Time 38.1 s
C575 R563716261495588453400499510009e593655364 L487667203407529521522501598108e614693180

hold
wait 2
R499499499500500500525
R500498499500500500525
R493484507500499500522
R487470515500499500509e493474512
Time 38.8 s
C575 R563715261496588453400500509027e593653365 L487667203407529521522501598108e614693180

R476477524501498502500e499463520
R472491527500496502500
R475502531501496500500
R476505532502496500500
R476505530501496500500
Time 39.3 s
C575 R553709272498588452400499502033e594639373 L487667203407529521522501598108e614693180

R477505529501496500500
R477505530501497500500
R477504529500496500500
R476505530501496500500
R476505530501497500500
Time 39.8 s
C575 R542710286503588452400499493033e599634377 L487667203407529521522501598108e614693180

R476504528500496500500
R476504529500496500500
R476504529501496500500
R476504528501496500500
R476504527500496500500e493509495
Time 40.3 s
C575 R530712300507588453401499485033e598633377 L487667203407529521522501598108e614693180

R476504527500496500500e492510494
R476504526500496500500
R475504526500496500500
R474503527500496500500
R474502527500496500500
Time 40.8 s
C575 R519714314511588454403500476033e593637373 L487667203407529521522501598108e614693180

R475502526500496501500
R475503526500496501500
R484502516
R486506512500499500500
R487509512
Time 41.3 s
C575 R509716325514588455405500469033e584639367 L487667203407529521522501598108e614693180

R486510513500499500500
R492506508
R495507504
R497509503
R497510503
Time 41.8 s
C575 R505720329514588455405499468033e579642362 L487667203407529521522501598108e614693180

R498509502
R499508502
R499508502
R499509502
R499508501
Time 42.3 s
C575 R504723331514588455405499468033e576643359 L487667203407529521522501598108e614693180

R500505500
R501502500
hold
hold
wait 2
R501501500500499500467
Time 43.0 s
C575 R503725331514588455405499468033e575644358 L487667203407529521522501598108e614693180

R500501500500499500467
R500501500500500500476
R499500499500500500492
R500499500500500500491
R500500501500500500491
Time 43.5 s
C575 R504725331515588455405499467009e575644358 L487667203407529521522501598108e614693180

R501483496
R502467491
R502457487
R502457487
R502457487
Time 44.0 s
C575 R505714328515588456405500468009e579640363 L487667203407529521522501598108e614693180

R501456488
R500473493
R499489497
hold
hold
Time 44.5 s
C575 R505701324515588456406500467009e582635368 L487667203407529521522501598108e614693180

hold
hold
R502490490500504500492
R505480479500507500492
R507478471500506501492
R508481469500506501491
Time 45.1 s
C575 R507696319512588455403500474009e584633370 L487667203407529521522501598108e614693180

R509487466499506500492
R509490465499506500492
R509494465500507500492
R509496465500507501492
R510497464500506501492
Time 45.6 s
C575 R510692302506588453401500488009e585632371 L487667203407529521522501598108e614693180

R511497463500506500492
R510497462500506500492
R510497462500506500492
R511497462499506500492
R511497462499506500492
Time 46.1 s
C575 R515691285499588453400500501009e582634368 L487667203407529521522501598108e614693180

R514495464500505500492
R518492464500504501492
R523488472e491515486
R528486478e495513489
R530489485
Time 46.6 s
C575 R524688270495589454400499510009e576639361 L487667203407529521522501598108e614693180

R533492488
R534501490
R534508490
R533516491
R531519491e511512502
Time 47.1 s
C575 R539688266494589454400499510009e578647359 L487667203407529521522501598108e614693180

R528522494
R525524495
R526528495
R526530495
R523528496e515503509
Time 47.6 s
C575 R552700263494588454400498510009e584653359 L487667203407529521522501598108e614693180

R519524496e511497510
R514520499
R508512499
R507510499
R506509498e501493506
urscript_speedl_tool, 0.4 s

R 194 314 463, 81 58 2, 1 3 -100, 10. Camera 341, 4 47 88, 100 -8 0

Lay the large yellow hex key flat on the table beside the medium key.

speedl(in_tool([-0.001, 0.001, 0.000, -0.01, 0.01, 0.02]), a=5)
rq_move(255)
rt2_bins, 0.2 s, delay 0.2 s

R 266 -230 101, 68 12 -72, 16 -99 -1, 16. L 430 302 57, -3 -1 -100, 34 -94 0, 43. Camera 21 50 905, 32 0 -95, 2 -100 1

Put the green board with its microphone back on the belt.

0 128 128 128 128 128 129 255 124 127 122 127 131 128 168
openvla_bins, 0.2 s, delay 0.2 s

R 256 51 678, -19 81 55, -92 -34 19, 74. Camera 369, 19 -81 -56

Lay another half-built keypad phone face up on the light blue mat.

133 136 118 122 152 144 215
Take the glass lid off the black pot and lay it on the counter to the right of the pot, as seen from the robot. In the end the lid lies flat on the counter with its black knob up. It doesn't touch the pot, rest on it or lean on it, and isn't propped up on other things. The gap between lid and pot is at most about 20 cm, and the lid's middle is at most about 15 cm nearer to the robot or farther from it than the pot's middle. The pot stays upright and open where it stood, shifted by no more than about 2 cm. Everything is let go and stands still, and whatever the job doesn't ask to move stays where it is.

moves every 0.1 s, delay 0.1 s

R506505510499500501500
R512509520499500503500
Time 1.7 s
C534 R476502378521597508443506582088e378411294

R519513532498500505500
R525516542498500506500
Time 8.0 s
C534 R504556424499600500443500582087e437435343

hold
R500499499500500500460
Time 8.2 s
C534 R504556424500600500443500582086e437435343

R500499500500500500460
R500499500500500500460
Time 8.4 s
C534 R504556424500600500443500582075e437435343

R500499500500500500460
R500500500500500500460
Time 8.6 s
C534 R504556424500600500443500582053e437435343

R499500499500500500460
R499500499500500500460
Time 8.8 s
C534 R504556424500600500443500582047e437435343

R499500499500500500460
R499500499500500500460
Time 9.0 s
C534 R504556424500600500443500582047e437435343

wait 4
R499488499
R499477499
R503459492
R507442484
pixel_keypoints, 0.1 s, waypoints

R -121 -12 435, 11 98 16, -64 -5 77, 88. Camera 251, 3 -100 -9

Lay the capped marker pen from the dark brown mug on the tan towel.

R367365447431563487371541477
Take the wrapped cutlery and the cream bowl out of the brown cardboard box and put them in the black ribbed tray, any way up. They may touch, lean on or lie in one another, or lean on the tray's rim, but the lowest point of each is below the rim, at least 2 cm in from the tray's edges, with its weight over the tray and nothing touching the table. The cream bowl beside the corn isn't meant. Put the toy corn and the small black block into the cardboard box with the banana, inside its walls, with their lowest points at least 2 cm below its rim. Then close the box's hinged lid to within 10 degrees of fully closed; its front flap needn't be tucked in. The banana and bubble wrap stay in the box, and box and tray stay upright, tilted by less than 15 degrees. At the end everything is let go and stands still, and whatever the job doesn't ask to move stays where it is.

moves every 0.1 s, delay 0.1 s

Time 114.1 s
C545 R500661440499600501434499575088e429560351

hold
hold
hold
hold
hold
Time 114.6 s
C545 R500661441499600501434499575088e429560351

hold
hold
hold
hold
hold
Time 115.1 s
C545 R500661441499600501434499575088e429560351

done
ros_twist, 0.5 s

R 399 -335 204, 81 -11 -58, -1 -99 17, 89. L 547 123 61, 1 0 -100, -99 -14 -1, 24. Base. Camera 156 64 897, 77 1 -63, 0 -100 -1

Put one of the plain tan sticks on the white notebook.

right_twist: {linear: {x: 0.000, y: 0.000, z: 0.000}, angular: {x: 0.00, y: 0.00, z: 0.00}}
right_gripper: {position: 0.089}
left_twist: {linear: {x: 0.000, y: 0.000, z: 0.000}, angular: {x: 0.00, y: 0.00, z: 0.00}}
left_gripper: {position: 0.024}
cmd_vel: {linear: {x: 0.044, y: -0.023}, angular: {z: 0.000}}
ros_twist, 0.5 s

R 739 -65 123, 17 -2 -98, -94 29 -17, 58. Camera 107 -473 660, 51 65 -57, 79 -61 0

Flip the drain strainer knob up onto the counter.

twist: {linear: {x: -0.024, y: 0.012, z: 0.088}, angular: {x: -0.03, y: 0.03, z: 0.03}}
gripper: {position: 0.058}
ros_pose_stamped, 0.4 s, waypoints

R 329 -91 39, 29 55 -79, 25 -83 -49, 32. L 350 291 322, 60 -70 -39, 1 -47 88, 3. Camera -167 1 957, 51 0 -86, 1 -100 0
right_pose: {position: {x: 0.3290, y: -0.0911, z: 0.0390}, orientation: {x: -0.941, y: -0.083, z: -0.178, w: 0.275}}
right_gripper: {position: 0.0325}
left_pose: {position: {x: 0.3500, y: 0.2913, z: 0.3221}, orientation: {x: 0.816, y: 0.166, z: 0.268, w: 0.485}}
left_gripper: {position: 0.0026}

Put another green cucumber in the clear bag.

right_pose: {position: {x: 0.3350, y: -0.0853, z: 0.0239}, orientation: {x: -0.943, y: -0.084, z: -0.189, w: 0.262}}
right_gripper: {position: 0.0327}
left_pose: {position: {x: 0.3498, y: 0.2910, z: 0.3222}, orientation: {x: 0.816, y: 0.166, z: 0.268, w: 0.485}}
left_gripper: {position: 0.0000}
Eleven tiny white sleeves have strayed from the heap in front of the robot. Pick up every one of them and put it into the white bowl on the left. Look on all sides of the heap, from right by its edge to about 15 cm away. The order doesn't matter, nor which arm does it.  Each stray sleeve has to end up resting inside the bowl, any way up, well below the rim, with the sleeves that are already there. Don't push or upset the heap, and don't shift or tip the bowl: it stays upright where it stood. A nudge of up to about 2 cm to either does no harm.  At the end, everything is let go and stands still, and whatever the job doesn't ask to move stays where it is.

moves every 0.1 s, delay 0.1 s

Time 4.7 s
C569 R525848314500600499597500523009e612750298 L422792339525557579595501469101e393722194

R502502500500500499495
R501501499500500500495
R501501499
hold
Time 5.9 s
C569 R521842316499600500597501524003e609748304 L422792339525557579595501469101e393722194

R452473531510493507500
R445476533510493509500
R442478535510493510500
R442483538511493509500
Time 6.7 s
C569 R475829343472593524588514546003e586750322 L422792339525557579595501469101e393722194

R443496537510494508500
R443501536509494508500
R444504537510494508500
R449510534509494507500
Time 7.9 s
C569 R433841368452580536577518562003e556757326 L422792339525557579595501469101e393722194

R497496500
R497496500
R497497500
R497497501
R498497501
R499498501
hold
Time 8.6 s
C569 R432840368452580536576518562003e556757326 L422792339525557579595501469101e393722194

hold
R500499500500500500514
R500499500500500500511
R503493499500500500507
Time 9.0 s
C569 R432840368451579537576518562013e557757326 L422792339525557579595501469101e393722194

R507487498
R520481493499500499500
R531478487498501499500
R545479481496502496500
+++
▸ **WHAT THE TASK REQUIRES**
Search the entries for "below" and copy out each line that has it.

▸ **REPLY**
Take the wrapped cutlery and the cream bowl out of the brown cardboard box and put them in the black ribbed tray, any way up. They may touch, lean on or lie in one another, or lean on the tray's rim, but the lowest point of each is below the rim, at least 2 cm in from the tray's edges, with its weight over the tray and nothing touching the table. The cream bowl beside the corn isn't meant. Put the toy corn and the small black block into the cardboard box with the banana, inside its walls, with their lowest points at least 2 cm below its rim. Then close the box's hinged lid to within 10 degrees of fully closed; its front flap needn't be tucked in. The banana and bubble wrap stay in the box, and box and tray stay upright, tilted by less than 15 degrees. At the end everything is let go and stands still, and whatever the job doesn't ask to move stays where it is.
Eleven tiny white sleeves have strayed from the heap in front of the robot. Pick up every one of them and put it into the white bowl on the left. Look on all sides of the heap, from right by its edge to about 15 cm away. The order doesn't matter, nor which arm does it.  Each stray sleeve has to end up resting inside the bowl, any way up, well below the rim, with the sleeves that are already there. Don't push or upset the heap, and don't shift or tip the bowl: it stays upright where it stood. A nudge of up to about 2 cm to either does no harm.  At the end, everything is let go and stands still, and whatever the job doesn't ask to move stays where it is.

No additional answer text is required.